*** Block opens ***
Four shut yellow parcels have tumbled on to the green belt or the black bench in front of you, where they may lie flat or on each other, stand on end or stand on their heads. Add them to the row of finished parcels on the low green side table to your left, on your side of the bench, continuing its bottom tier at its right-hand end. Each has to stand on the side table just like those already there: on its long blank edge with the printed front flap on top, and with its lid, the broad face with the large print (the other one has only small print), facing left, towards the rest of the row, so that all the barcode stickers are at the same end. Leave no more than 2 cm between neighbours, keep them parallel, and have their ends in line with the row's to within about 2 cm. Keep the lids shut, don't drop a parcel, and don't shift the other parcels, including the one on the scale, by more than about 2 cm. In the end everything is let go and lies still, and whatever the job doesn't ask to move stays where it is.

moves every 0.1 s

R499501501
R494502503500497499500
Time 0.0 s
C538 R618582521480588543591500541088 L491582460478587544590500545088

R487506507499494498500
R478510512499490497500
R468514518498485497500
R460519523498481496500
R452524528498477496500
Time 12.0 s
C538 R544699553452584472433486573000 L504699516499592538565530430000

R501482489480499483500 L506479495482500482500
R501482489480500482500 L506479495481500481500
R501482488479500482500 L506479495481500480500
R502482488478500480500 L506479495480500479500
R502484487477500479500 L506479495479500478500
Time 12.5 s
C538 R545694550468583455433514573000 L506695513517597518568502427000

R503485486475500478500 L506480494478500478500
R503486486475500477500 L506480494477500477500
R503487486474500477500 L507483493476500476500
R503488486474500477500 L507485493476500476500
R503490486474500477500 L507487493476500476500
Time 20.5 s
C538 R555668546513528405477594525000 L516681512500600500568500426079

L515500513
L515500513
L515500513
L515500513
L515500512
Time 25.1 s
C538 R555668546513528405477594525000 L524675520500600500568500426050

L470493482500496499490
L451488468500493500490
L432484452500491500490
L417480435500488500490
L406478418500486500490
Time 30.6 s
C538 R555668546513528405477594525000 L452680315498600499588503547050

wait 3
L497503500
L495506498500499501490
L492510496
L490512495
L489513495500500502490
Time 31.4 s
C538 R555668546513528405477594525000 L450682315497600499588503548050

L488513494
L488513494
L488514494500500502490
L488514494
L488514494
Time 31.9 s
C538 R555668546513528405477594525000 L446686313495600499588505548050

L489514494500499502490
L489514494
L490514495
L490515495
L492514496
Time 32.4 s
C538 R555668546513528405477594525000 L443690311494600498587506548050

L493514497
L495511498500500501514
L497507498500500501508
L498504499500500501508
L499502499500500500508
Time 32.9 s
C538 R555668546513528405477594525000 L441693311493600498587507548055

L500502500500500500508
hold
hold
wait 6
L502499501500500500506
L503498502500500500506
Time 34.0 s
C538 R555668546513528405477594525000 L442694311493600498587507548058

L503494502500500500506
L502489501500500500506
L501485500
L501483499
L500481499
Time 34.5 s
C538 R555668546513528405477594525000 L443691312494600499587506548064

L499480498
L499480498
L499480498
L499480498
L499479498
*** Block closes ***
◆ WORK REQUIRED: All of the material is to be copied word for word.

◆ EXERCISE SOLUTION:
Four shut yellow parcels have tumbled on to the green belt or the black bench in front of you, where they may lie flat or on each other, stand on end or stand on their heads. Add them to the row of finished parcels on the low green side table to your left, on your side of the bench, continuing its bottom tier at its right-hand end. Each has to stand on the side table just like those already there: on its long blank edge with the printed front flap on top, and with its lid, the broad face with the large print (the other one has only small print), facing left, towards the rest of the row, so that all the barcode stickers are at the same end. Leave no more than 2 cm between neighbours, keep them parallel, and have their ends in line with the row's to within about 2 cm. Keep the lids shut, don't drop a parcel, and don't shift the other parcels, including the one on the scale, by more than about 2 cm. In the end everything is let go and lies still, and whatever the job doesn't ask to move stays where it is.

moves every 0.1 s

R499501501
R494502503500497499500
Time 0.0 s
C538 R618582521480588543591500541088 L491582460478587544590500545088

R487506507499494498500
R478510512499490497500
R468514518498485497500
R460519523498481496500
R452524528498477496500
Time 12.0 s
C538 R544699553452584472433486573000 L504699516499592538565530430000

R501482489480499483500 L506479495482500482500
R501482489480500482500 L506479495481500481500
R501482488479500482500 L506479495481500480500
R502482488478500480500 L506479495480500479500
R502484487477500479500 L506479495479500478500
Time 12.5 s
C538 R545694550468583455433514573000 L506695513517597518568502427000

R503485486475500478500 L506480494478500478500
R503486486475500477500 L506480494477500477500
R503487486474500477500 L507483493476500476500
R503488486474500477500 L507485493476500476500
R503490486474500477500 L507487493476500476500
Time 20.5 s
C538 R555668546513528405477594525000 L516681512500600500568500426079

L515500513
L515500513
L515500513
L515500513
L515500512
Time 25.1 s
C538 R555668546513528405477594525000 L524675520500600500568500426050

L470493482500496499490
L451488468500493500490
L432484452500491500490
L417480435500488500490
L406478418500486500490
Time 30.6 s
C538 R555668546513528405477594525000 L452680315498600499588503547050

wait 3
L497503500
L495506498500499501490
L492510496
L490512495
L489513495500500502490
Time 31.4 s
C538 R555668546513528405477594525000 L450682315497600499588503548050

L488513494
L488513494
L488514494500500502490
L488514494
L488514494
Time 31.9 s
C538 R555668546513528405477594525000 L446686313495600499588505548050

L489514494500499502490
L489514494
L490514495
L490515495
L492514496
Time 32.4 s
C538 R555668546513528405477594525000 L443690311494600498587506548050

L493514497
L495511498500500501514
L497507498500500501508
L498504499500500501508
L499502499500500500508
Time 32.9 s
C538 R555668546513528405477594525000 L441693311493600498587507548055

L500502500500500500508
hold
hold
wait 6
L502499501500500500506
L503498502500500500506
Time 34.0 s
C538 R555668546513528405477594525000 L442694311493600498587507548058

L503494502500500500506
L502489501500500500506
L501485500
L501483499
L500481499
Time 34.5 s
C538 R555668546513528405477594525000 L443691312494600499587506548064

L499480498
L499480498
L499480498
L499480498
L499479498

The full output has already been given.